Since the deviation is part of this weighted rating, the monthly increase in deviation will translate to a slight drop in rating for the months you don't compete.

Why do you have separate lists for different weapons? Why do you have separate lists for Men and Women?

The ranking systems assumes all fighters in the list could face each other in any given tournament, and that past performance is predictive of future performance. We don't believe past performance in a Rapier tournament is a strong indicator of how well someone would do in a Longsword tournament.

Where does your data come from?

We graciously use data provided to us by HEMA CM, the premier name in competition management software. The initial dump of a few thousand matches from HEMA CM is what got us started down this road in the first place.

Furthermore, we have had awesome help from many helpers who have either organized events, recorded results from videos, provided us with paper records from old tournaments, written tournament management software, etc.

What is "Island Effect"?

"Island Effect" is what happens when you have a division with little or no overlap between subgroups.

For example: imagine that there's a large group of active sabreurs in Norway, South Africa and Australia. All three scenes oranize multiple tournaments over many years, but never travel abroad to compete with the two other nations. All scenes have a fighter who sticks out as the best beating everyone else in their country and ending up with a weighted rating of 2000.
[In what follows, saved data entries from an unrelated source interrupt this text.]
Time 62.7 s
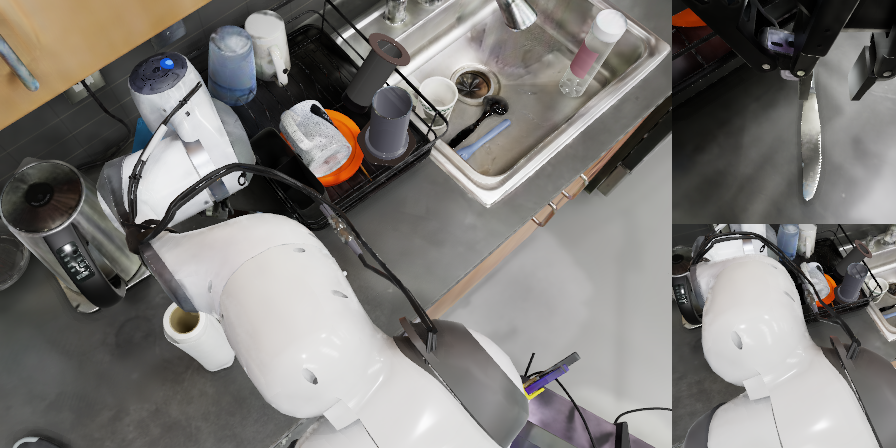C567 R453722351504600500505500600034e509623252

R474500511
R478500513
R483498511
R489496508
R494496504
The question now is, who's better, the Norwegian, the Australian or the South African sabre champion? The truth is that without "cross-polination" between the scenes it's impossible to know because the three scenes are essentially "islands" in the sea of sabre with independent ratings. It's possible that they're equally good, but it's just as likely that one scene is way ahead of the others, and you can't know which is which before there's crossover between the islands.
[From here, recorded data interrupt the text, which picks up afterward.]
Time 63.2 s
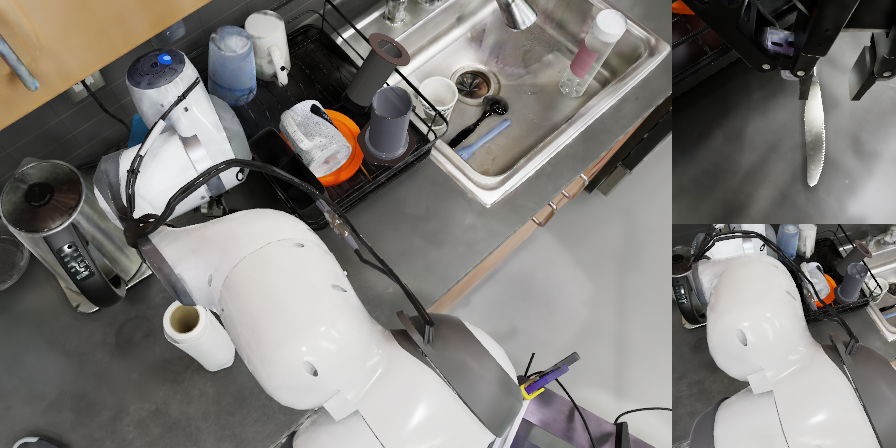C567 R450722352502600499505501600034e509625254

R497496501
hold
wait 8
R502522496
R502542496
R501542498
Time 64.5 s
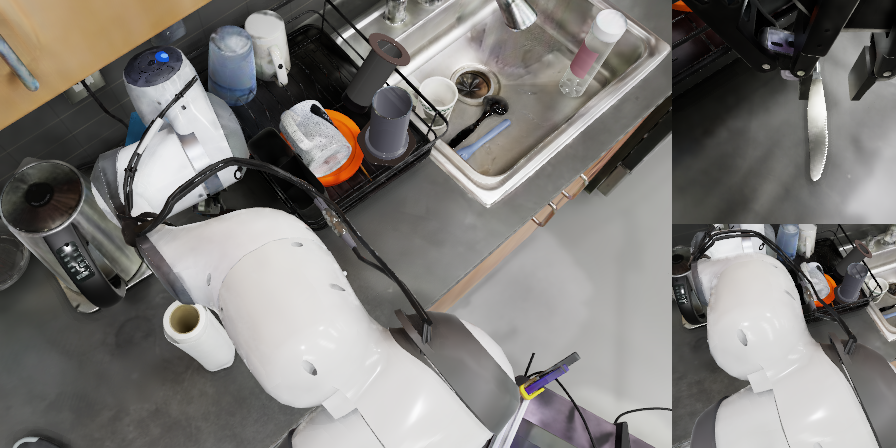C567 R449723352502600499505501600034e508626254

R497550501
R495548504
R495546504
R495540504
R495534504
How can you combat Island Effect?


The good thing about the algorithm we use for rating is that not everyone needs to fight everyone in order for the results to have an effect. If, for example, a few of the top rated fighters from an island travel to another island, they will either come back with a reduced (if their island was worse) or an increased (if their island was better) rating, which will in turn affect the fighters from their own scene. If the top three fighters from an island come back home 200 points lower after having taken a solid beating, but still beat everyone else on their island, everyone else on that island will also drop.